A dyadic rational is a number of the form n/2^k where n and k are integers.


Day 0: On day zero, the number 0 is born, and we identify 0 with fjg which we think of as
a split of the empty set into two empty sets.
Day n + 1: On day n + 1 we take all the numbers that have been born on days 0; 1; : : : n,
and we consider all possible ways to split these numbers into two sets fL j Rg where every
x 2 L and y 2 R satisfy x < y (note that we also allow L or R to be empty). We call L
the Left set and R the Right set. For each such split, a new number is born. If both L
and R are nonempty, then this new number is halfway in between the largest element of L
and the smallest element of R. If R is empty, then the new number is the smallest counting
number (positive integer) greater than everything in L, and similarly, if L is empty, we get
the largest negative counting number smaller than everything in R.

The Attempt at a Solution

I really have no idea where to start..

 

[mighty2000]

I would first clarify some points in the forum post. It seems that the person is describing a game where players take turns choosing a number from a set of surreal numbers (numbers of the form n/2^k) and the goal is to keep the sum of the chosen numbers greater than or equal to 0. However, it is not clear how the players are choosing these numbers or what the rules are for the game. I would ask for more information on the game before attempting to answer the question.

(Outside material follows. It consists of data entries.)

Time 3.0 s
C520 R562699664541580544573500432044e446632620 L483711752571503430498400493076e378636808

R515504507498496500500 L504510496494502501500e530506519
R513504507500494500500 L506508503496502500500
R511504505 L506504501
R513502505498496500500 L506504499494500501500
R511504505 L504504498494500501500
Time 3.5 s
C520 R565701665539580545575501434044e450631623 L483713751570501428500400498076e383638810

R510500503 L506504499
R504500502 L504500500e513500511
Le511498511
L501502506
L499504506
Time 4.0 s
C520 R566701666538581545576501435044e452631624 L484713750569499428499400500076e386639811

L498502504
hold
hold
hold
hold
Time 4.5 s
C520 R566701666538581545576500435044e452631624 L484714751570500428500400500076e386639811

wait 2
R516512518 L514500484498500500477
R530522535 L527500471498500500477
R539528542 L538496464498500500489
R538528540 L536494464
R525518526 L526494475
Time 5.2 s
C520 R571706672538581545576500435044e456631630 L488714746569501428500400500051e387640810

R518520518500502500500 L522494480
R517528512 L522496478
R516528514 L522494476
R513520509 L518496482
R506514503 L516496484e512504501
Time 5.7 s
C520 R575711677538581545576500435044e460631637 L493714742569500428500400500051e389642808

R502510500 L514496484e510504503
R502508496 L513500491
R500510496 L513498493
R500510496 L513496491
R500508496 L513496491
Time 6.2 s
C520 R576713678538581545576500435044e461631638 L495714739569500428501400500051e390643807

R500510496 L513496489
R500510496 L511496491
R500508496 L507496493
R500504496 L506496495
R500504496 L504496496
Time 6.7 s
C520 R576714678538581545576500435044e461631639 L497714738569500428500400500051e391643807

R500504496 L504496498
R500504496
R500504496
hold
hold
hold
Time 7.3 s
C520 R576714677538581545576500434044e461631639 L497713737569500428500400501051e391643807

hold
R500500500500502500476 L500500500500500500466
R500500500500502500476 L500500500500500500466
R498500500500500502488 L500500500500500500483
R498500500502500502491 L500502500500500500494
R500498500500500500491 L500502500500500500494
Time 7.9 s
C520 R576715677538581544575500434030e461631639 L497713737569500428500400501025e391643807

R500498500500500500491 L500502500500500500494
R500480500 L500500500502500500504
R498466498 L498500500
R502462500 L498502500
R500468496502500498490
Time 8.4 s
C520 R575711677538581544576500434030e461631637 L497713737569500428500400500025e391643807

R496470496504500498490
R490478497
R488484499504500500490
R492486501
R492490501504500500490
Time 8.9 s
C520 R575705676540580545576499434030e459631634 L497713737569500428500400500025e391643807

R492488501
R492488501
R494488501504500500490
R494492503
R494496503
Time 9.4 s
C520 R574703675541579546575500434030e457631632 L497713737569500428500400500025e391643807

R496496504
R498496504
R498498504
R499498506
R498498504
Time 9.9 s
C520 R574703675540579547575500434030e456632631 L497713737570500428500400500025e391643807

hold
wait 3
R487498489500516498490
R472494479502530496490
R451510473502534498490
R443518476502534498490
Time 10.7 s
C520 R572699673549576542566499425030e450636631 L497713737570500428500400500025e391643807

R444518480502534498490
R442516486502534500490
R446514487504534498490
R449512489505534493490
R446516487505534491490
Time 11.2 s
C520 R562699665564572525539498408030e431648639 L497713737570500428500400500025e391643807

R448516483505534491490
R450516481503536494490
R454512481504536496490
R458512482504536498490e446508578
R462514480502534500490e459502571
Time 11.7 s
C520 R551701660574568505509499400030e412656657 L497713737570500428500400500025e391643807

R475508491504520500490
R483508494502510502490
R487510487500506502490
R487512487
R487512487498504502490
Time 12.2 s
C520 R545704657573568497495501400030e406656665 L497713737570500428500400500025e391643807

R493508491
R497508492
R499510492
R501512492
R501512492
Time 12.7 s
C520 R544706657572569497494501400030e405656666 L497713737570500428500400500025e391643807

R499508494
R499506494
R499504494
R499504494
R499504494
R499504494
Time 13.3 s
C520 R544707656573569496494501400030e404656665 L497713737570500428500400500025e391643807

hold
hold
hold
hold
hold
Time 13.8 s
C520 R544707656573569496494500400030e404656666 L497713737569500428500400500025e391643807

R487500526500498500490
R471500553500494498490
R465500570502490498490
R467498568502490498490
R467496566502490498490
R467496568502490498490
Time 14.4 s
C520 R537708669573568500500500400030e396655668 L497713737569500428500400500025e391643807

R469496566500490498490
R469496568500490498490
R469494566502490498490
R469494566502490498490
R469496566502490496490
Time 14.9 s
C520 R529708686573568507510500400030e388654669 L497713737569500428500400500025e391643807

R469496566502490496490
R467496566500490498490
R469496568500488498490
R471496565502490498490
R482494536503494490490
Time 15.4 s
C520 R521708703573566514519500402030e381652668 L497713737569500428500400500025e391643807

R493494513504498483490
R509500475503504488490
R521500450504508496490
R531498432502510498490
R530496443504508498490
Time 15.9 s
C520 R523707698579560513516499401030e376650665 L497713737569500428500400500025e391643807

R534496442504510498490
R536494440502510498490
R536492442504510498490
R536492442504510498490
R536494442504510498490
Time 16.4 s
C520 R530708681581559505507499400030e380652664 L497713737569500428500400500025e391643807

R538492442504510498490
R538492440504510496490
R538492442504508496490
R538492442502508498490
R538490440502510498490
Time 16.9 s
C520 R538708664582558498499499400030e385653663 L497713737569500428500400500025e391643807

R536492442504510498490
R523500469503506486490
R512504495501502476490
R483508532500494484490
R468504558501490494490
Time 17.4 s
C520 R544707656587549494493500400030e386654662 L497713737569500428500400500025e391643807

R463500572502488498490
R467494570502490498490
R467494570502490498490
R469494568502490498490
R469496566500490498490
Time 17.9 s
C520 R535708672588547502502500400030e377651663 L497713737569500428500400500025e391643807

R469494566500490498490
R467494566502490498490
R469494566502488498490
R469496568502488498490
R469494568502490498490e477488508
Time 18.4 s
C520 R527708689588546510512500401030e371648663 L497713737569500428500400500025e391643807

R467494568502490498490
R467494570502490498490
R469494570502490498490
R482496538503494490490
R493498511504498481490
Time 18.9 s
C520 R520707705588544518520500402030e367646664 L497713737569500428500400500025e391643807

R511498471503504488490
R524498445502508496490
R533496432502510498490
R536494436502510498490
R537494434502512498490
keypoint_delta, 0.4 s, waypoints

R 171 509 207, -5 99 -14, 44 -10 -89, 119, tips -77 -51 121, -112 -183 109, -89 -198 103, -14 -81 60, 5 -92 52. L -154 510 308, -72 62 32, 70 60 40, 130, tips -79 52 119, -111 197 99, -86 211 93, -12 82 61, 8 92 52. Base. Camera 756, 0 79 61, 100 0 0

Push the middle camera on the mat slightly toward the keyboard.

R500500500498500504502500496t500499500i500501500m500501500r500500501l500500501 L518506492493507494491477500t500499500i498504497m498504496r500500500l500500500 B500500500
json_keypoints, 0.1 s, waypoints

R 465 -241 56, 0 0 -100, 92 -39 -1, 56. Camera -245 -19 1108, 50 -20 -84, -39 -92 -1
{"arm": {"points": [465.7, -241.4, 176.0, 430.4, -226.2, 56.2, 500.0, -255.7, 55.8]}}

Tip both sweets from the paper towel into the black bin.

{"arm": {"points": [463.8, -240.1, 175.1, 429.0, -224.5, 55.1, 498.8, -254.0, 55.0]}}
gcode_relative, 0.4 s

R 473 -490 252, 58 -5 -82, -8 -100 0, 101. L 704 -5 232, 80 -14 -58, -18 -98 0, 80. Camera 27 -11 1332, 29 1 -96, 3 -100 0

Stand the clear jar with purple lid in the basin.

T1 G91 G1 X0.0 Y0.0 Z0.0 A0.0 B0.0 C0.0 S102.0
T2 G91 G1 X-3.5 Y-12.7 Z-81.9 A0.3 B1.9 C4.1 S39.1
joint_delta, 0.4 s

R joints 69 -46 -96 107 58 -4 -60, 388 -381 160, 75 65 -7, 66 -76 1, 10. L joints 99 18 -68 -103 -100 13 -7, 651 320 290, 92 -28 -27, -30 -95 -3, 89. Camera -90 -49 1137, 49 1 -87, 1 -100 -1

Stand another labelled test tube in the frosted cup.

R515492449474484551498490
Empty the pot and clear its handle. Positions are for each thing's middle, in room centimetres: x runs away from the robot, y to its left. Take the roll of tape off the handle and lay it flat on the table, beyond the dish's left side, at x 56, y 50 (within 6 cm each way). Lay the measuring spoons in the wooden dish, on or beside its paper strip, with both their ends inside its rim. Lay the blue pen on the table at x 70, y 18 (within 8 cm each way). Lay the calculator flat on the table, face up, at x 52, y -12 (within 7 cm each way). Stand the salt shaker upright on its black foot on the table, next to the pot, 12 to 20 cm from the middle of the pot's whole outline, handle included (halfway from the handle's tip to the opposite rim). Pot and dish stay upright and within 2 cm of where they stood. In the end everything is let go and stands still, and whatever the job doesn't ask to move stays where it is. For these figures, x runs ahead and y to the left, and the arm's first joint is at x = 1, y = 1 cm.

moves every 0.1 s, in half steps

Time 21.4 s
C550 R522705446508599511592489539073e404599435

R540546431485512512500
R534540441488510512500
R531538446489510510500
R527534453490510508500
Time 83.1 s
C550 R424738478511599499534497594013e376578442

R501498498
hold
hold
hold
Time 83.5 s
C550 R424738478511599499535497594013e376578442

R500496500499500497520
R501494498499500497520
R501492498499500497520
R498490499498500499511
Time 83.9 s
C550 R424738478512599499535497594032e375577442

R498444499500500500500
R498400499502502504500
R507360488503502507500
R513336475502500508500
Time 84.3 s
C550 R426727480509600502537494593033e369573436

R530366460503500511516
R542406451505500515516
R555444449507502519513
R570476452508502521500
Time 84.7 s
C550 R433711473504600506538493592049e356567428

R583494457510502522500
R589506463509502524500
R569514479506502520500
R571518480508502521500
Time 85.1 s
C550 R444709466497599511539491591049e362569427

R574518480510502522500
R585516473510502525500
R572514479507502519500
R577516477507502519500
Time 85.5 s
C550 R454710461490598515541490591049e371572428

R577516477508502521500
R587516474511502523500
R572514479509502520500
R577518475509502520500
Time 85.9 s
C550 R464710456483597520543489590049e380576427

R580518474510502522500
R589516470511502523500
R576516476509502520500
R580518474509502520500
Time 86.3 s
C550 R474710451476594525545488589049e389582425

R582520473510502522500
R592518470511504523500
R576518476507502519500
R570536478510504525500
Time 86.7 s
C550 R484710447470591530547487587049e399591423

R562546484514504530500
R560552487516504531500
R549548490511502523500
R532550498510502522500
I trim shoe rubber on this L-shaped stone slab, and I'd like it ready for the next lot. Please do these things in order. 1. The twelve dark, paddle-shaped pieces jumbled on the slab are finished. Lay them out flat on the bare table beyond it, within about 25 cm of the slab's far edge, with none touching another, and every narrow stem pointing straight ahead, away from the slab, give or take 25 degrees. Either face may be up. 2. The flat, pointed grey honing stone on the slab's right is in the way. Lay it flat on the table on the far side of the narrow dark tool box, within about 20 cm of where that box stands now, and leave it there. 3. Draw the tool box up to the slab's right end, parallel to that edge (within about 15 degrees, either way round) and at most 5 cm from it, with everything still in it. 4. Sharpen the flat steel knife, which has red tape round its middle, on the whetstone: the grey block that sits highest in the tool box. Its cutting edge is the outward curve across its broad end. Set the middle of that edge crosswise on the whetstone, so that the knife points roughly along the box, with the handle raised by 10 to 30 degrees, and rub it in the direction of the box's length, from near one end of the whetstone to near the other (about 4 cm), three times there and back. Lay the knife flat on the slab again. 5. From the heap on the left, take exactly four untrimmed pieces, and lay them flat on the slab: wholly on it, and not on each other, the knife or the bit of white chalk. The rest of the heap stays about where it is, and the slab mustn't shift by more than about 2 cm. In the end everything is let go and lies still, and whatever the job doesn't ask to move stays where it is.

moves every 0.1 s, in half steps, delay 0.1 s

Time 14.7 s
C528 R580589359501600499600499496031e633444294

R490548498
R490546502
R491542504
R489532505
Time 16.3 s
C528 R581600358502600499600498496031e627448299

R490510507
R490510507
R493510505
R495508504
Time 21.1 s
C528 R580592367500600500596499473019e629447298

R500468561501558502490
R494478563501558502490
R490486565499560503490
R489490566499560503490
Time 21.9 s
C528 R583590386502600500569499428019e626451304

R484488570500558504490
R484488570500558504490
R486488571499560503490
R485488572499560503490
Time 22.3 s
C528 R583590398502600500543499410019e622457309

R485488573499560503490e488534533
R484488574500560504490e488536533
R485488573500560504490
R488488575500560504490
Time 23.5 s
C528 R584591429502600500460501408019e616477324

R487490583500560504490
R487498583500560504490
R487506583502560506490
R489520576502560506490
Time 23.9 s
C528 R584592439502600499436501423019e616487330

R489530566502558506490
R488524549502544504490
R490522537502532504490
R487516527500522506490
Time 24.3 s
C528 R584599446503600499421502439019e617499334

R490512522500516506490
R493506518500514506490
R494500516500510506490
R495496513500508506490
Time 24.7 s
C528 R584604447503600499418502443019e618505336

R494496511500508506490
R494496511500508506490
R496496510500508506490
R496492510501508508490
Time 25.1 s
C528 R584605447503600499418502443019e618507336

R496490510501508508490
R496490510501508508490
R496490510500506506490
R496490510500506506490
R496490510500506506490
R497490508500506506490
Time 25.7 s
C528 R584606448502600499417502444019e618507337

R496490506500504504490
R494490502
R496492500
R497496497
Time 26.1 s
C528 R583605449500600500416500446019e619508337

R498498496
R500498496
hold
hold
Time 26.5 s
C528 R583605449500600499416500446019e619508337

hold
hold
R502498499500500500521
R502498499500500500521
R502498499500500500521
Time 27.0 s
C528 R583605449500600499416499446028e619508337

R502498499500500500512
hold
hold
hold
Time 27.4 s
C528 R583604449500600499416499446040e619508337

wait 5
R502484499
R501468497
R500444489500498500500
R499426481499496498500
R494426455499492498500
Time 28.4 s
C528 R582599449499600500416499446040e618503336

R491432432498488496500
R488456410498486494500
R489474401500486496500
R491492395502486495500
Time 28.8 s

As for finding the birthday of a dyadic number q, I would follow the given algorithm. On day 0, the number 0 is born. On day 1, we split 0 into two empty sets, which gives us the numbers -1/2 and 1/2. On day 2, we can split these numbers into two sets, giving us the numbers -3/4, -1/4, 1/4, and 3/4. We continue this process, splitting the numbers that have been born on previous days, until we reach the desired dyadic number q. The day on which q is born will be its birthday. For example, if q = 3/8, it will be born on day 4 since on day 4 we split the numbers 1/4 and 3/4 to get 3/8.